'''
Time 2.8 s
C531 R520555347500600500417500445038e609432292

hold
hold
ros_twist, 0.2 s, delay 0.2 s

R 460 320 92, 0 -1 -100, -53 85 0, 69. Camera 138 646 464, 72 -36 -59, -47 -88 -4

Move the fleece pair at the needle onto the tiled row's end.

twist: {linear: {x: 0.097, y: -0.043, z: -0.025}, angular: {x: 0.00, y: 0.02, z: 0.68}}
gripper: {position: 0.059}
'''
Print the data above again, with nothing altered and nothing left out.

Time 2.8 s
C531 R520555347500600500417500445038e609432292

hold
hold
ros_twist, 0.2 s, delay 0.2 s

R 460 320 92, 0 -1 -100, -53 85 0, 69. Camera 138 646 464, 72 -36 -59, -47 -88 -4

Move the fleece pair at the needle onto the tiled row's end.

twist: {linear: {x: 0.097, y: -0.043, z: -0.025}, angular: {x: 0.00, y: 0.02, z: 0.68}}
gripper: {position: 0.059}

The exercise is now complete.